Mast cells are important in allergic reaction, inflammation, autoimmunity, arthritis and serve as key “sensor” and “effector” cells in migraines locally in the meninges, as well as in the hypothalamus. In addition to vasodilatory molecules, mast cells secrete various pro-inflammatory mediators, such as kinins, prostaglandins, histamine and numerous cytokines, including IL-6. Similar increase these molecules were noted in the serum of patients during the migraine headache.
Rosa and Fantozzi reviewed the role of histamine in neurogenic inflammation, describing the interaction of mast cells and afferent nerve fibers. Mast cells degranulation is stimulated by release of neuropeptides from the nerve endings. The degranulation of mast cells promotes an inflammatory response including neurogenic inflammation. This leads to a release of inflammatory mediators by afferent neurons which in turn stimulate other mast cells to degranulation and thereby sustain and prolong the inflammation.
The relation between histamine and headache has been on the agenda for almost a hundred years. A multitude of studies have been published focusing on the ability of histamine to induce headache and on the effect of antihistamines in the treatment of headache.
Histamine is a biogenic monoamine synthesized from the amino acid L-histidine by the L-histidine decarboxylase and metabolized by the enzyme histamine N-methyltransferase, using S-adenosylmethionine as a methyl donor. Histamine is located throughout the entire organism with high concentrations in lung, skin and gastrointestinal tract. It is synthetized and stored in mast cells and basophils. It plays a role in multiple mechanisms both immunological and physiological, stimulating gastric secretion, inflammation, smooth muscle contraction, vasodilatation, permeability and much more. Histamine also functions as a neurotransmitter. It is synthetized in histaminergic neurons located in the posterior hypothalamus. Histamine carries out its effects via 4 subtypes of 7-transmembrane G-protein coupled receptors: H1, H2, H3 and H4 receptors.
At about that time, a number of papers reported higher plasma histamine levels in patients with a history of migraines that further increased during attacks, histamine release also increased from basophils taken from migraines.
Krabbe and Olesen investigated a 30 min intravenous infusion of histamine with increasing doses (0.16 – 0.33 – 0.66 ug/kg/min.) in 48 participants, 13 healthy volunteers, 10 patients with chronic tension type headache and 25 patients with migraine.

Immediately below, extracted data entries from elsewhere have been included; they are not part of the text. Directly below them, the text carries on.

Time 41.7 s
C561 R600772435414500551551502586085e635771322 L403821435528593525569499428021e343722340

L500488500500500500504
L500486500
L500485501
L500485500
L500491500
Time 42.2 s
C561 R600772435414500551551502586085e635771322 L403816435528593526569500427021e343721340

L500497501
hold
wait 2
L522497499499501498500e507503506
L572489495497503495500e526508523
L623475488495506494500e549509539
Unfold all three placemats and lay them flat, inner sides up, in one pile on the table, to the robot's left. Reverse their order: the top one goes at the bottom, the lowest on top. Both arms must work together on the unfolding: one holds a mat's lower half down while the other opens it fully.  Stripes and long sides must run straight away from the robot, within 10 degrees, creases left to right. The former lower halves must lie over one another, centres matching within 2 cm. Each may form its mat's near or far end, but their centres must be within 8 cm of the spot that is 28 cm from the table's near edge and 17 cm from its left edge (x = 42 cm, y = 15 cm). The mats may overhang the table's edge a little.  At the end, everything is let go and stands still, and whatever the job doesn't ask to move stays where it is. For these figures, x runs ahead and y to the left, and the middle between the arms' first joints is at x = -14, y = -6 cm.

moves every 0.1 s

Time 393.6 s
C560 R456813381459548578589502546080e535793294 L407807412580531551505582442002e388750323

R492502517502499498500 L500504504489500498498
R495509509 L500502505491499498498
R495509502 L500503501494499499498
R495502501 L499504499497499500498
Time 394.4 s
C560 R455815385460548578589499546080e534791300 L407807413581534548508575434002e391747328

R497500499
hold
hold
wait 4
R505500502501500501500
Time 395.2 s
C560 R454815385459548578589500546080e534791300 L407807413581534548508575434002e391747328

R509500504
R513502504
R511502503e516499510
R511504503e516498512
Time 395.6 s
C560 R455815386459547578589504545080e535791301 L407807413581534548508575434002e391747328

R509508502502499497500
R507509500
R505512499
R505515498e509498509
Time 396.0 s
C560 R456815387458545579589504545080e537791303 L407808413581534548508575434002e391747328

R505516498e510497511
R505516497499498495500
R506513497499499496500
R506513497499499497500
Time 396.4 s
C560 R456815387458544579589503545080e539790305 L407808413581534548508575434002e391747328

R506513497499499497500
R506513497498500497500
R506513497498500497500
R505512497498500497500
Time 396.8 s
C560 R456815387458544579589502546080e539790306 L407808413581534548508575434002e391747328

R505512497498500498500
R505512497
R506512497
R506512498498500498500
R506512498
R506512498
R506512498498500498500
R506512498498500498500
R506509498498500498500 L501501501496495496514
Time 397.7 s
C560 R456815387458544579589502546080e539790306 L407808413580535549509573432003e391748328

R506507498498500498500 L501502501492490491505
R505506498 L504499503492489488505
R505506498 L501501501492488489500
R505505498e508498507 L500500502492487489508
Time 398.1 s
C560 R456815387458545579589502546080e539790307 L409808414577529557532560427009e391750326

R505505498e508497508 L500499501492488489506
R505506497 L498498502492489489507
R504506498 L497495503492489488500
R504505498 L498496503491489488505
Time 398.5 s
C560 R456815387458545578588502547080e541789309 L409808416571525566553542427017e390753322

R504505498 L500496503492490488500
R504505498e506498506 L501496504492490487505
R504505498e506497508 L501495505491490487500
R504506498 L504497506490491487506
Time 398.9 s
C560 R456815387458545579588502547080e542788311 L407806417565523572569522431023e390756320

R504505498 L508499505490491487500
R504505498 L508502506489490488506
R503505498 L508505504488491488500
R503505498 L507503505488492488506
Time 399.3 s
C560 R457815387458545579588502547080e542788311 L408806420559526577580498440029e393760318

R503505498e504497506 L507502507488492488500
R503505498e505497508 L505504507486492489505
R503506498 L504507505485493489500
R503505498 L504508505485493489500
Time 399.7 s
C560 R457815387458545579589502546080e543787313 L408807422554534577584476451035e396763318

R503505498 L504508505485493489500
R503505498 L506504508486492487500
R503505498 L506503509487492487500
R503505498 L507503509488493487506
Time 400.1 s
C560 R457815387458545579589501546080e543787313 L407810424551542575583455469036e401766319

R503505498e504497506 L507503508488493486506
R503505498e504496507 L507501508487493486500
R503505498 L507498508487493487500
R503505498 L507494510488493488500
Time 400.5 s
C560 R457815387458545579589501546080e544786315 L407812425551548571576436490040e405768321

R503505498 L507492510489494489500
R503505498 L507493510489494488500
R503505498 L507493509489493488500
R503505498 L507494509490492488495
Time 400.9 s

The objective was to evaluate the sensitivity to histamine in normal subjects and in patients with these headaches and to develop an experimental model of vascular headache. All 48 participants received a continuous infusion of histamine chloride for 30 min., 24 of 25 migraineurs developed a throbbing headache, while participants from the two other groups only experienced, at worst, a moderate, pressing type of headache.
This study proved that histamine induces more or stronger headaches in migraine patients than in normal individuals.
Mast cells degranulation and release of histamine is inhibited by histamine via the H3 receptor. H3 receptor is primarily located in brain structures (cortex, cerebellum, dorsal thalamus, hypothalamus, amygdala, hippocampus, striatum and basal ganglia) and has multiple signal transduction mechanisms. It signals by activation of MAPK and via activation of phospholipase C leading to an increase in cytosolic Ca2+ with latter leading to an inhibition of histamine synthesis and release (auto-receptor function).
A potential therapeutic target would be a receptor with a stabilizing function on mast cells preventing or minimizing the degranulation and secondly the neurogenic inflammation. Another possible target is a receptor located on the nerve terminals inhibiting the release of neuropeptides.